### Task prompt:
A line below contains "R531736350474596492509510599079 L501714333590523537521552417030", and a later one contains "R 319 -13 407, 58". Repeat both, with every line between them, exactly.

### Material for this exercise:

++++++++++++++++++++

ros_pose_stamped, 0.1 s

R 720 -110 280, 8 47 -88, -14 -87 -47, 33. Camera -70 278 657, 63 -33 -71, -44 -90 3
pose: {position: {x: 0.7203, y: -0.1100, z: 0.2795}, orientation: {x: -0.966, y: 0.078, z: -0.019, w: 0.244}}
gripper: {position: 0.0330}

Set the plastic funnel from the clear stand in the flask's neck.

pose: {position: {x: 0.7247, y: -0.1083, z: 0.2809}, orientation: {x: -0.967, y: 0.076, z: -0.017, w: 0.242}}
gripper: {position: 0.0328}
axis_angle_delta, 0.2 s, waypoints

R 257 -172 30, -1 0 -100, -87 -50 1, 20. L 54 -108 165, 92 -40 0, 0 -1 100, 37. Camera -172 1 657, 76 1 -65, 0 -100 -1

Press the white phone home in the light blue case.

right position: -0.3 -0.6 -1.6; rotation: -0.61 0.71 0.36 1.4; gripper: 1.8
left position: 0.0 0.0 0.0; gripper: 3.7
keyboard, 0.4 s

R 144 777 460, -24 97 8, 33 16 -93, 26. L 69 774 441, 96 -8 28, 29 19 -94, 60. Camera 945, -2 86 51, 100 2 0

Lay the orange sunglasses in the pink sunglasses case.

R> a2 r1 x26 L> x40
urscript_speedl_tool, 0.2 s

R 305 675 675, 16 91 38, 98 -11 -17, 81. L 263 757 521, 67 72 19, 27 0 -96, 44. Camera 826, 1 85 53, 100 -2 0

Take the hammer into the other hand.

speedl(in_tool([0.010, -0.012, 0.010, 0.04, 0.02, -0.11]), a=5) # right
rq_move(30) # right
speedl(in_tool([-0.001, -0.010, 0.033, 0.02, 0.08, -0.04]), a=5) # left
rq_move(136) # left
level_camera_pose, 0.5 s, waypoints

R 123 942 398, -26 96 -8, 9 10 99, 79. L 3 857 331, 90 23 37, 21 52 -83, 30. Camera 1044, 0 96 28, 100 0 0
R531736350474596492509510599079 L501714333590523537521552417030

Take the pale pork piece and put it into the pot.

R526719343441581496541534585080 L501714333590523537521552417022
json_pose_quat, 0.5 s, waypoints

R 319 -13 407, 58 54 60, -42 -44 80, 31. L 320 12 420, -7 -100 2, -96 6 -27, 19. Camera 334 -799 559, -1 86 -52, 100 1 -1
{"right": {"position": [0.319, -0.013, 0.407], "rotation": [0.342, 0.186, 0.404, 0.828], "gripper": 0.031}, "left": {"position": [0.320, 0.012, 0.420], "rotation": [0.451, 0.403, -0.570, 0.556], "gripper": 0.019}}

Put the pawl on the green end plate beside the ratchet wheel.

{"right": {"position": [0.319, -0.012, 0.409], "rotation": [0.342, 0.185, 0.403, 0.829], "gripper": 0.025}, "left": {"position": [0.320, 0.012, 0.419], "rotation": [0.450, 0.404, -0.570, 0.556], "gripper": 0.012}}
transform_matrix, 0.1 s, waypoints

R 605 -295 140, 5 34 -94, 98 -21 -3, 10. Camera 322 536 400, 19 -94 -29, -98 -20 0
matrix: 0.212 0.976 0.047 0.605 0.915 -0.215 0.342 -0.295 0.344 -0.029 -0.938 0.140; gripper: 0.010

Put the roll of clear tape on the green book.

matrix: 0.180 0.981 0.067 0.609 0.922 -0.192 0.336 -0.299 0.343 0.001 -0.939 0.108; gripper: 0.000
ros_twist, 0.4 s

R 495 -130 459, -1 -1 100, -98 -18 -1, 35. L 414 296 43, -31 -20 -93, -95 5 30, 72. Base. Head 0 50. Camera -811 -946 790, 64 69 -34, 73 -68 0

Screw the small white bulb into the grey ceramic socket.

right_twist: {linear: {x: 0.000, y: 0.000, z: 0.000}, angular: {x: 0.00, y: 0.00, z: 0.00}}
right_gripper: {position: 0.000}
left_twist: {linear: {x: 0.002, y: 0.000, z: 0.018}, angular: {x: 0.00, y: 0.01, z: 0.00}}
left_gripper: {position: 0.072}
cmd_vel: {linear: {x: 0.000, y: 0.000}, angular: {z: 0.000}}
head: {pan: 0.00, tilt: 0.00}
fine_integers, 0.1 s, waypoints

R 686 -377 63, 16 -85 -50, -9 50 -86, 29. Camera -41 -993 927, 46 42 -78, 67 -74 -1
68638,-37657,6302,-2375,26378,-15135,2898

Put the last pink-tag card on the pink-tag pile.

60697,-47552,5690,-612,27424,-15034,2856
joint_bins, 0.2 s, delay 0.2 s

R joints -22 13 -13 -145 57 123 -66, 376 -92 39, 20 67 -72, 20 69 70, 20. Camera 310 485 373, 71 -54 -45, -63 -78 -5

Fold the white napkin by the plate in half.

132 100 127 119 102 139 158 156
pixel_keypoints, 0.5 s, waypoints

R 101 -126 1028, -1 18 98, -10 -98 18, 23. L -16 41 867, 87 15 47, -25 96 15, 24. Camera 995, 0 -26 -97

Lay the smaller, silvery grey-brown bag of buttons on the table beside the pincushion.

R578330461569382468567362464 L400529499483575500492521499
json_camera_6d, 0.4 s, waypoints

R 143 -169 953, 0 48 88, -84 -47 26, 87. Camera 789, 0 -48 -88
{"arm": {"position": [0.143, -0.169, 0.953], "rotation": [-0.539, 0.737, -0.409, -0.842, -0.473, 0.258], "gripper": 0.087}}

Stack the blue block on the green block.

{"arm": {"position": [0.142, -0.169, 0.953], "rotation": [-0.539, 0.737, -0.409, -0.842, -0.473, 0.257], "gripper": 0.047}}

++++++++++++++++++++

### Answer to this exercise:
R531736350474596492509510599079 L501714333590523537521552417030

Take the pale pork piece and put it into the pot.

R526719343441581496541534585080 L501714333590523537521552417022
json_pose_quat, 0.5 s, waypoints

R 319 -13 407, 58 54 60, -42 -44 80, 31. L 320 12 420, -7 -100 2, -96 6 -27, 19. Camera 334 -799 559, -1 86 -52, 100 1 -1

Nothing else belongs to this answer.